The research, led by Prof Irina Udalova (Kennedy Institute) in collaboration with Prof Raashid Luqmani (Botnar Research Centre) and published in JCI Insight, identified an immature population of neutrophils that accumulates in the blood of GCA patients and attaches to the arterial vessel wall. The researchers found that reactive oxygen species (ROS) released by these neutrophils trigger changes in blood vessel cells, which could represent an early event in the development of inflammatory lesions.

GCA is one of a group of systemic vasculitides that causes inflammation in the large vessels in the head and neck. It is becoming increasingly common in an ageing population and can lead to significant health problems if untreated, including loss of sight.

To understand more about the cause of GCA, Irina's team analysed individual white blood cells in blood samples from GCA patients. They discovered that the main expansion in cell populations in active GCA was in neutrophils. Dr Lihui Wang, the first author on the paper says: "These cells are normally meant to fight microbes. But to do so they produce reactive oxygen species, among other mediators, which could be pathogenic in prolonged inflammatory conditions. Fully mature neutrophils quickly die, but immature neutrophils that in health are confounded to the bone marrow, live for much longer."

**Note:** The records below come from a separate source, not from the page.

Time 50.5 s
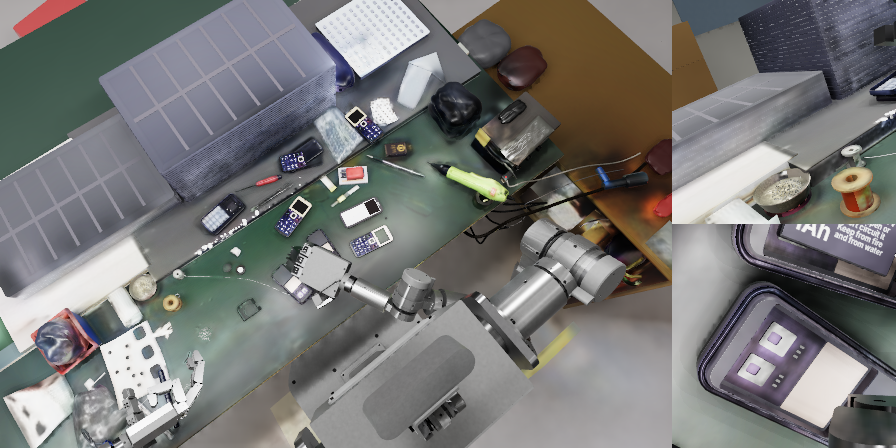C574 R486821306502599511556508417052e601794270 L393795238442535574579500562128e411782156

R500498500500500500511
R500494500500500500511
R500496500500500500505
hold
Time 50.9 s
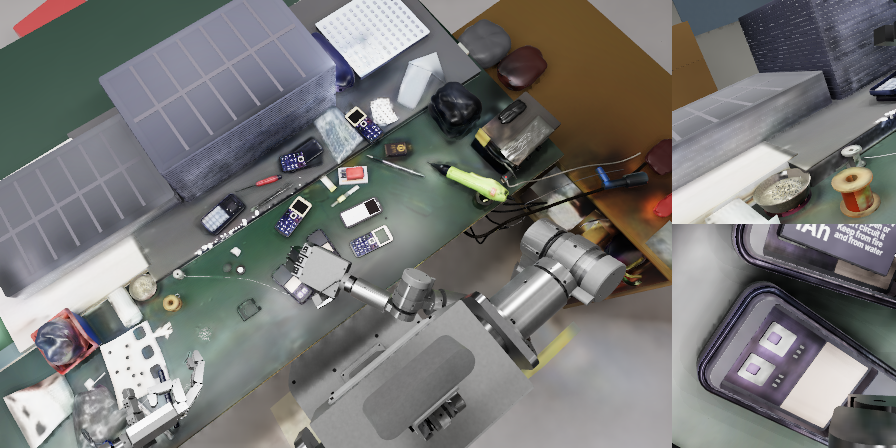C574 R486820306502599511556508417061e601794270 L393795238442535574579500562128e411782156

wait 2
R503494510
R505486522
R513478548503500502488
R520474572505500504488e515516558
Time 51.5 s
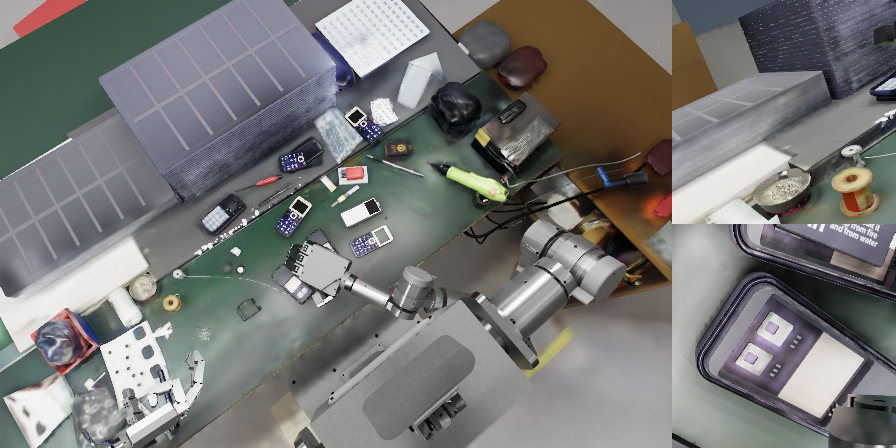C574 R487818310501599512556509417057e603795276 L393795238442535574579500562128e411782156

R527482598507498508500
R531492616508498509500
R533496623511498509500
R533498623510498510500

Irina continues, "We were excited to see this population of cells expanded in GCA, infiltrated blood vessels and produced large quantities of ROS. It damaged endothelial barrier and led to endothelial leakage. The same immature neutrophils have recently been linked to severe COVID-19, but the mechanisms are unknown. Thus, our discovery may shed light on the vascular pathology observed in COVID-19 as well."

The research was funded by Versus Arthritis and Oxford-Celgene fellowship programme and the Wellcome Trust.